直腸がんの手術では周囲の自律神経を傷つけることがあり、術後性機能障害が生じる可能性がある。
男性患者の開腹手術での性機能障害発生率は68%で、勃起障害のほか、射精感があるのに精液が正しく排出されない、射精ができないなどの射精障害が起こり得る。
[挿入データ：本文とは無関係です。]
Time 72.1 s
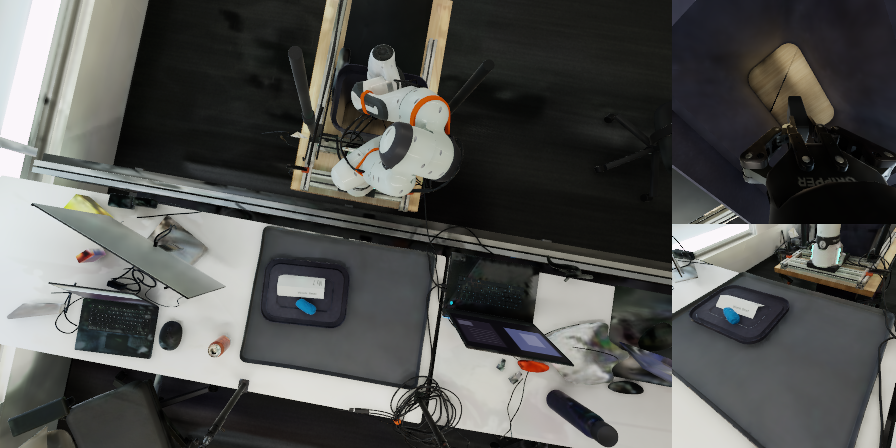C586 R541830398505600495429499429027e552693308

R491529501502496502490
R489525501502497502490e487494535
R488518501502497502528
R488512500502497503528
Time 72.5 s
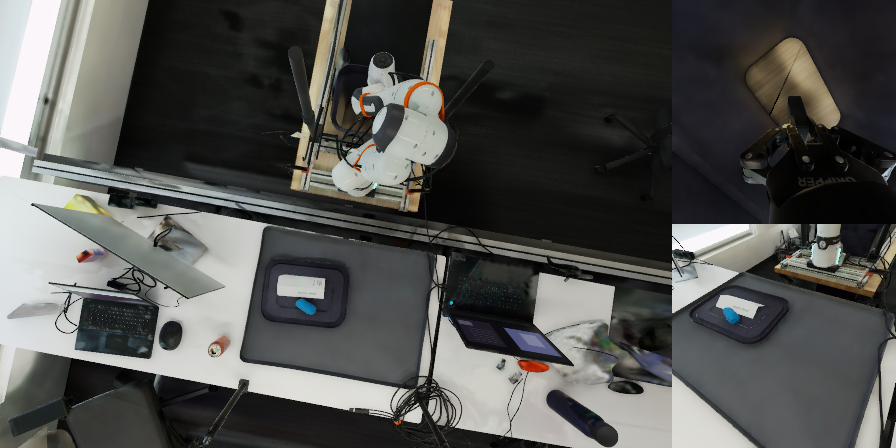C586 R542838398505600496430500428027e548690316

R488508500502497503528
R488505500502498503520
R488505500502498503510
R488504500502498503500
生活の質を著しく下げるため、術後合併症の説明を受けると手術を拒否する患者もいるほどだ。
しかし近年は、リスクが少ない方法を選べるようになってきた。
横浜市立大学付属市民総合医療センターの研究者らは、腹腔鏡下大腸切除研究会に所属する49施設で直腸がんの切除術を受けた男性(年齢20~70歳、年齢中央値59歳)について、腹腔鏡下手術とロボット支援下手術とで術後の性機能障害の発生率を比較している。
腹腔鏡下手術とロボット支援下手術は、どちらも腹部に開けた複数の孔から専用の手術器具(鉗子やカメラ)を入れ病巣を切除する方法で、ロボット支援下はより緻密な手術が可能だとされる。
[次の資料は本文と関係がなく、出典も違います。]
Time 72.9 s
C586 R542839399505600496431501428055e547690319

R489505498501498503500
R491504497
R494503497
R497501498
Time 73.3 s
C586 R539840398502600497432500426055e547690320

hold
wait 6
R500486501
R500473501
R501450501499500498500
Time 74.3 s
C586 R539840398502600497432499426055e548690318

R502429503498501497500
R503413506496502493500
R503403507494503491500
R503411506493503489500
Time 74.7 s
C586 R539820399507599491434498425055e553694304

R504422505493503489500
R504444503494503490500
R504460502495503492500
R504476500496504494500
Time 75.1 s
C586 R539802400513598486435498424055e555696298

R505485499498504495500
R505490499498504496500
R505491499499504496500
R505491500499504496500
追跡比較では、腹腔鏡群152人対ロボット群152人で手術3ヵ月後、6ヵ月後、12ヵ月後に射精機能アンケートおよび勃起機能アンケート調査を行った。
その結果、術後12ヵ月時点での射精障害発生率は全体で29.8%、勃起障害が34.7%、性交障害(硬度を保てず挿入ができないなど)が20.6%だった。
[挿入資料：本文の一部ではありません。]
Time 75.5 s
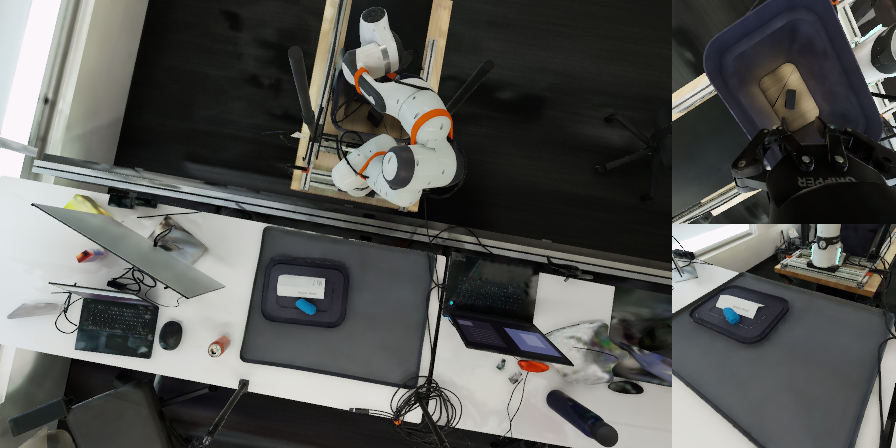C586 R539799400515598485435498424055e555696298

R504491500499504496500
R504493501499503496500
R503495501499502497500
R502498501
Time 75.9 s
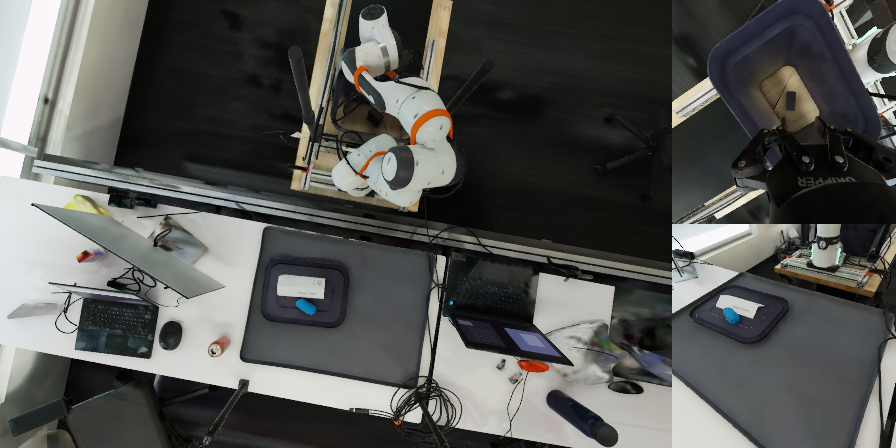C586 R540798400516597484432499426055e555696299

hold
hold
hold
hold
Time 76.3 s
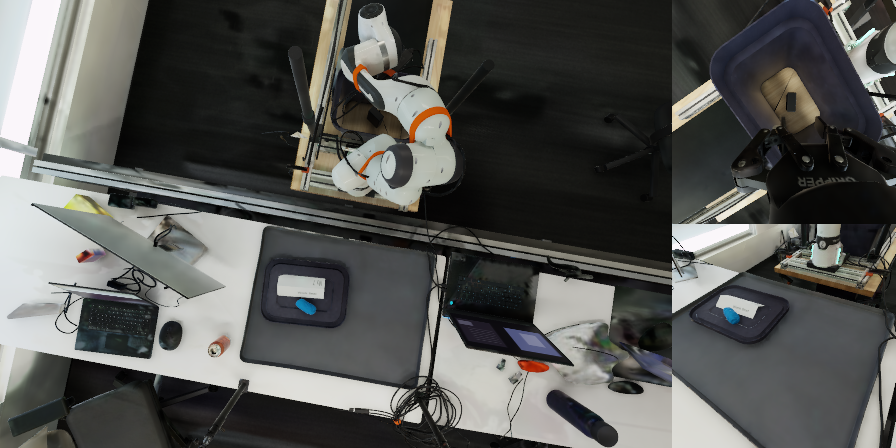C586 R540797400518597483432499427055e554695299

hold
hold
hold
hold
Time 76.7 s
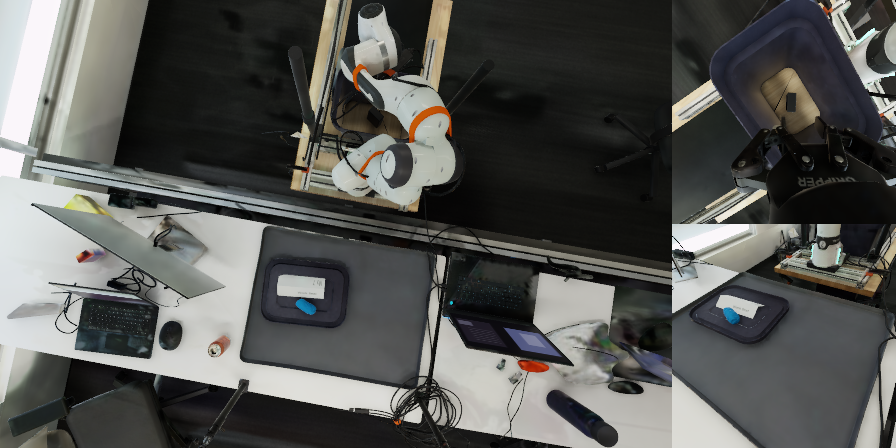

腹腔鏡群とロボット群の比較では、射精障害の発生率は40.9%対25.0%とロボット群で有意に低かった。また、性交障害も29.0%対17.8%とロボット群で低い傾向が示された。一方、勃起障害の発生率では38.8%対37.2%と両者の差はつかなかった。
研究者はロボット支援下手術では自律神経の損傷がより軽度である可能性を指摘し、「男性直腸がん患者の性機能維持にはロボット支援下手術が有用」としている。
直腸がんのロボット支援下手術は2018年4月に保険収載され、今では年間3000件超が実施されている。実施施設の基準緩和も視野に入っており、今後はさらに増えるだろう。万が一のときの選択肢として覚えておきたい。